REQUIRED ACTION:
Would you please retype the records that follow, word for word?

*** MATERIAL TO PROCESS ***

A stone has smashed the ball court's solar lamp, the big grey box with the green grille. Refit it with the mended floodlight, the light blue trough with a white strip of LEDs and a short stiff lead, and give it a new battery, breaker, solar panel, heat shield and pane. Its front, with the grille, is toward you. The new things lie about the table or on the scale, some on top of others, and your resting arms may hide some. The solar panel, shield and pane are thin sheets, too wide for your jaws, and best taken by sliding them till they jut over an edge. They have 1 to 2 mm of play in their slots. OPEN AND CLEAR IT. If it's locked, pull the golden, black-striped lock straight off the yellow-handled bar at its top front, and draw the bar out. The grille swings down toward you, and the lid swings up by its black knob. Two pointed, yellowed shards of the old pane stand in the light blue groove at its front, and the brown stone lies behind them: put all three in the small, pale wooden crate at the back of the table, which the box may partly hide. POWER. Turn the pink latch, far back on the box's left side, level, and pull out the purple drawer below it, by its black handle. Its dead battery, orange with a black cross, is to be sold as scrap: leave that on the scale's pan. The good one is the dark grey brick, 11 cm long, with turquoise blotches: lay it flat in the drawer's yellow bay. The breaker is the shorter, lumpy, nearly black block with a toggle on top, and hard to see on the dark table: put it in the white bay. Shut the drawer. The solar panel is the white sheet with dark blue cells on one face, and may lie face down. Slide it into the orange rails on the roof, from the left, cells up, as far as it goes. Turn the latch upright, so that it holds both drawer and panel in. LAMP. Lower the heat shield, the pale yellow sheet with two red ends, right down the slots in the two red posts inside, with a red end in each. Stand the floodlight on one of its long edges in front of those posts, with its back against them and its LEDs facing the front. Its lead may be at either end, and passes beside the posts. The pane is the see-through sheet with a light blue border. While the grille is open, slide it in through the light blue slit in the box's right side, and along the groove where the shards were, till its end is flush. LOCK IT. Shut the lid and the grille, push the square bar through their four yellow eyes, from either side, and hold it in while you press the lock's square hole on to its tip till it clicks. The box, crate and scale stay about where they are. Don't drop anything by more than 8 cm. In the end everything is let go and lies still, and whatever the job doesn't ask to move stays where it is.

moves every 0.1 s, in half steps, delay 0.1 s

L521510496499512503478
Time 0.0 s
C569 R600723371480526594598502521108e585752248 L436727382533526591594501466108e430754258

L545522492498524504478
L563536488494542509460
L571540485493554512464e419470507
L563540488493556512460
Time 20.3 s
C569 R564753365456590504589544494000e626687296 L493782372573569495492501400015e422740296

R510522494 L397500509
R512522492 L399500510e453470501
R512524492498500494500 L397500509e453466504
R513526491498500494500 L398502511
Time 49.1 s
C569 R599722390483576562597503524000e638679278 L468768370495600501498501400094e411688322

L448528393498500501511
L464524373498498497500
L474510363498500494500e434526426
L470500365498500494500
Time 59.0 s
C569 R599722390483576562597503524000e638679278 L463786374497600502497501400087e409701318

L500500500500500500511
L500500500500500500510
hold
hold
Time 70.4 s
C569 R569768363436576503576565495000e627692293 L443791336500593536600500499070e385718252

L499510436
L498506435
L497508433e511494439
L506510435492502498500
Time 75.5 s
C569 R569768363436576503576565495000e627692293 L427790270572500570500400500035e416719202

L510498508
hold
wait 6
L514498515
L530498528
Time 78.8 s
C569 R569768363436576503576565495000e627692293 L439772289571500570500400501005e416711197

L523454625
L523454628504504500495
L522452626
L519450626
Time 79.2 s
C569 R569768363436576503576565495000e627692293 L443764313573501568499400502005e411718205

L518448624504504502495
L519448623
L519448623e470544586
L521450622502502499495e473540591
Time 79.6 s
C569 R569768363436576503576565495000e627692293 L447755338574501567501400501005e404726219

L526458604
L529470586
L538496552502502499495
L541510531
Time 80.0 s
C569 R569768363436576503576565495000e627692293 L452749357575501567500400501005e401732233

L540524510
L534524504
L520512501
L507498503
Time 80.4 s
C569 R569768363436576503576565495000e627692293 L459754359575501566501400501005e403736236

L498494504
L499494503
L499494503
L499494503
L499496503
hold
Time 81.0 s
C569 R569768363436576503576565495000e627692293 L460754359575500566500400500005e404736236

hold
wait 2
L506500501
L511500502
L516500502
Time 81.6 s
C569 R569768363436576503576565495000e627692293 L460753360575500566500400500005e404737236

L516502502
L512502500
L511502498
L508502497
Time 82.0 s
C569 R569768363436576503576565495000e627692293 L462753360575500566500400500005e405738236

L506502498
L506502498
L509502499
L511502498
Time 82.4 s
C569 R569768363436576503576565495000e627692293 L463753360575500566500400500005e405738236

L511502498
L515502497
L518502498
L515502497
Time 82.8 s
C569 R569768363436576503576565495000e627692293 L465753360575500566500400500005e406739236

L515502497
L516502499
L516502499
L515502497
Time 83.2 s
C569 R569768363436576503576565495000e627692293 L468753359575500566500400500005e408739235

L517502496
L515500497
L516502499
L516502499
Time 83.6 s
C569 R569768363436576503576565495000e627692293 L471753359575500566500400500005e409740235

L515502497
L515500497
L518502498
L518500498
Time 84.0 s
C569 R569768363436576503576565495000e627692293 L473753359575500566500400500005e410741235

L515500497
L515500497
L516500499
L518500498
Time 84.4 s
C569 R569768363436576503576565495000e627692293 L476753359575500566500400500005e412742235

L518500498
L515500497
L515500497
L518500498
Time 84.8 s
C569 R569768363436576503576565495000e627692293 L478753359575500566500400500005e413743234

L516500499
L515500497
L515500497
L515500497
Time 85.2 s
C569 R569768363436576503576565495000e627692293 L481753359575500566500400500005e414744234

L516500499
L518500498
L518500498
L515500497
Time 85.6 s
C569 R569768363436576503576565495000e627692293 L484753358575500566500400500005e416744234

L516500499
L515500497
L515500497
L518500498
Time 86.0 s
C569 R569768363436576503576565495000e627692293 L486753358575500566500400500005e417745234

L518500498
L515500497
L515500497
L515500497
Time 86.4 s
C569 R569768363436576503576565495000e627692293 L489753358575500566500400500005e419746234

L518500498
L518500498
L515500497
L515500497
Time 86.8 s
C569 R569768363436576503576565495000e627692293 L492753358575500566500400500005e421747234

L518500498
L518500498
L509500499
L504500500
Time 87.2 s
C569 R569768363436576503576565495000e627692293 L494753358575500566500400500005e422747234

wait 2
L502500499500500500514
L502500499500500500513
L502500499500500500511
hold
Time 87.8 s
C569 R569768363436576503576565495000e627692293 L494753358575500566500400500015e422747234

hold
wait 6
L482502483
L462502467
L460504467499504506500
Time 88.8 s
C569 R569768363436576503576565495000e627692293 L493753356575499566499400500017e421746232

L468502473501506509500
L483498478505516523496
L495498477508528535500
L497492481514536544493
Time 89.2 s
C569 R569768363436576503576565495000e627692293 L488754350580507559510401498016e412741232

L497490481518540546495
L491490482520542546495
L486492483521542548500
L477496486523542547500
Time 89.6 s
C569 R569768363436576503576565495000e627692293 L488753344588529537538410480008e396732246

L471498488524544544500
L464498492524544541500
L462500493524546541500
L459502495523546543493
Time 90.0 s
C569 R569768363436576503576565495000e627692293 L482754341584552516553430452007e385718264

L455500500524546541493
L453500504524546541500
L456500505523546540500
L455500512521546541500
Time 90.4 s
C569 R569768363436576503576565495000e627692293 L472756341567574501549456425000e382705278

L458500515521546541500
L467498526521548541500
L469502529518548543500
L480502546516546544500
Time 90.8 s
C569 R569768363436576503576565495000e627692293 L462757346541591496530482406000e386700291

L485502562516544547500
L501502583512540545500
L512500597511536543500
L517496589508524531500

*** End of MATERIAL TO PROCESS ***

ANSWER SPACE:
A stone has smashed the ball court's solar lamp, the big grey box with the green grille. Refit it with the mended floodlight, the light blue trough with a white strip of LEDs and a short stiff lead, and give it a new battery, breaker, solar panel, heat shield and pane. Its front, with the grille, is toward you. The new things lie about the table or on the scale, some on top of others, and your resting arms may hide some. The solar panel, shield and pane are thin sheets, too wide for your jaws, and best taken by sliding them till they jut over an edge. They have 1 to 2 mm of play in their slots. OPEN AND CLEAR IT. If it's locked, pull the golden, black-striped lock straight off the yellow-handled bar at its top front, and draw the bar out. The grille swings down toward you, and the lid swings up by its black knob. Two pointed, yellowed shards of the old pane stand in the light blue groove at its front, and the brown stone lies behind them: put all three in the small, pale wooden crate at the back of the table, which the box may partly hide. POWER. Turn the pink latch, far back on the box's left side, level, and pull out the purple drawer below it, by its black handle. Its dead battery, orange with a black cross, is to be sold as scrap: leave that on the scale's pan. The good one is the dark grey brick, 11 cm long, with turquoise blotches: lay it flat in the drawer's yellow bay. The breaker is the shorter, lumpy, nearly black block with a toggle on top, and hard to see on the dark table: put it in the white bay. Shut the drawer. The solar panel is the white sheet with dark blue cells on one face, and may lie face down. Slide it into the orange rails on the roof, from the left, cells up, as far as it goes. Turn the latch upright, so that it holds both drawer and panel in. LAMP. Lower the heat shield, the pale yellow sheet with two red ends, right down the slots in the two red posts inside, with a red end in each. Stand the floodlight on one of its long edges in front of those posts, with its back against them and its LEDs facing the front. Its lead may be at either end, and passes beside the posts. The pane is the see-through sheet with a light blue border. While the grille is open, slide it in through the light blue slit in the box's right side, and along the groove where the shards were, till its end is flush. LOCK IT. Shut the lid and the grille, push the square bar through their four yellow eyes, from either side, and hold it in while you press the lock's square hole on to its tip till it clicks. The box, crate and scale stay about where they are. Don't drop anything by more than 8 cm. In the end everything is let go and lies still, and whatever the job doesn't ask to move stays where it is.

moves every 0.1 s, in half steps, delay 0.1 s

L521510496499512503478
Time 0.0 s
C569 R600723371480526594598502521108e585752248 L436727382533526591594501466108e430754258

L545522492498524504478
L563536488494542509460
L571540485493554512464e419470507
L563540488493556512460
Time 20.3 s
C569 R564753365456590504589544494000e626687296 L493782372573569495492501400015e422740296

R510522494 L397500509
R512522492 L399500510e453470501
R512524492498500494500 L397500509e453466504
R513526491498500494500 L398502511
Time 49.1 s
C569 R599722390483576562597503524000e638679278 L468768370495600501498501400094e411688322

L448528393498500501511
L464524373498498497500
L474510363498500494500e434526426
L470500365498500494500
Time 59.0 s
C569 R599722390483576562597503524000e638679278 L463786374497600502497501400087e409701318

L500500500500500500511
L500500500500500500510
hold
hold
Time 70.4 s
C569 R569768363436576503576565495000e627692293 L443791336500593536600500499070e385718252

L499510436
L498506435
L497508433e511494439
L506510435492502498500
Time 75.5 s
C569 R569768363436576503576565495000e627692293 L427790270572500570500400500035e416719202

L510498508
hold
wait 6
L514498515
L530498528
Time 78.8 s
C569 R569768363436576503576565495000e627692293 L439772289571500570500400501005e416711197

L523454625
L523454628504504500495
L522452626
L519450626
Time 79.2 s
C569 R569768363436576503576565495000e627692293 L443764313573501568499400502005e411718205

L518448624504504502495
L519448623
L519448623e470544586
L521450622502502499495e473540591
Time 79.6 s
C569 R569768363436576503576565495000e627692293 L447755338574501567501400501005e404726219

L526458604
L529470586
L538496552502502499495
L541510531
Time 80.0 s
C569 R569768363436576503576565495000e627692293 L452749357575501567500400501005e401732233

L540524510
L534524504
L520512501
L507498503
Time 80.4 s
C569 R569768363436576503576565495000e627692293 L459754359575501566501400501005e403736236

L498494504
L499494503
L499494503
L499494503
L499496503
hold
Time 81.0 s
C569 R569768363436576503576565495000e627692293 L460754359575500566500400500005e404736236

hold
wait 2
L506500501
L511500502
L516500502
Time 81.6 s
C569 R569768363436576503576565495000e627692293 L460753360575500566500400500005e404737236

L516502502
L512502500
L511502498
L508502497
Time 82.0 s
C569 R569768363436576503576565495000e627692293 L462753360575500566500400500005e405738236

L506502498
L506502498
L509502499
L511502498
Time 82.4 s
C569 R569768363436576503576565495000e627692293 L463753360575500566500400500005e405738236

L511502498
L515502497
L518502498
L515502497
Time 82.8 s
C569 R569768363436576503576565495000e627692293 L465753360575500566500400500005e406739236

L515502497
L516502499
L516502499
L515502497
Time 83.2 s
C569 R569768363436576503576565495000e627692293 L468753359575500566500400500005e408739235

L517502496
L515500497
L516502499
L516502499
Time 83.6 s
C569 R569768363436576503576565495000e627692293 L471753359575500566500400500005e409740235

L515502497
L515500497
L518502498
L518500498
Time 84.0 s
C569 R569768363436576503576565495000e627692293 L473753359575500566500400500005e410741235

L515500497
L515500497
L516500499
L518500498
Time 84.4 s
C569 R569768363436576503576565495000e627692293 L476753359575500566500400500005e412742235

L518500498
L515500497
L515500497
L518500498
Time 84.8 s
C569 R569768363436576503576565495000e627692293 L478753359575500566500400500005e413743234

L516500499
L515500497
L515500497
L515500497
Time 85.2 s
C569 R569768363436576503576565495000e627692293 L481753359575500566500400500005e414744234

L516500499
L518500498
L518500498
L515500497
Time 85.6 s
C569 R569768363436576503576565495000e627692293 L484753358575500566500400500005e416744234

L516500499
L515500497
L515500497
L518500498
Time 86.0 s
C569 R569768363436576503576565495000e627692293 L486753358575500566500400500005e417745234

L518500498
L515500497
L515500497
L515500497
Time 86.4 s
C569 R569768363436576503576565495000e627692293 L489753358575500566500400500005e419746234

L518500498
L518500498
L515500497
L515500497
Time 86.8 s
C569 R569768363436576503576565495000e627692293 L492753358575500566500400500005e421747234

L518500498
L518500498
L509500499
L504500500
Time 87.2 s
C569 R569768363436576503576565495000e627692293 L494753358575500566500400500005e422747234

wait 2
L502500499500500500514
L502500499500500500513
L502500499500500500511
hold
Time 87.8 s
C569 R569768363436576503576565495000e627692293 L494753358575500566500400500015e422747234

hold
wait 6
L482502483
L462502467
L460504467499504506500
Time 88.8 s
C569 R569768363436576503576565495000e627692293 L493753356575499566499400500017e421746232

L468502473501506509500
L483498478505516523496
L495498477508528535500
L497492481514536544493
Time 89.2 s
C569 R569768363436576503576565495000e627692293 L488754350580507559510401498016e412741232

L497490481518540546495
L491490482520542546495
L486492483521542548500
L477496486523542547500
Time 89.6 s
C569 R569768363436576503576565495000e627692293 L488753344588529537538410480008e396732246

L471498488524544544500
L464498492524544541500
L462500493524546541500
L459502495523546543493
Time 90.0 s
C569 R569768363436576503576565495000e627692293 L482754341584552516553430452007e385718264

L455500500524546541493
L453500504524546541500
L456500505523546540500
L455500512521546541500
Time 90.4 s
C569 R569768363436576503576565495000e627692293 L472756341567574501549456425000e382705278

L458500515521546541500
L467498526521548541500
L469502529518548543500
L480502546516546544500
Time 90.8 s
C569 R569768363436576503576565495000e627692293 L462757346541591496530482406000e386700291

L485502562516544547500
L501502583512540545500
L512500597511536543500
L517496589508524531500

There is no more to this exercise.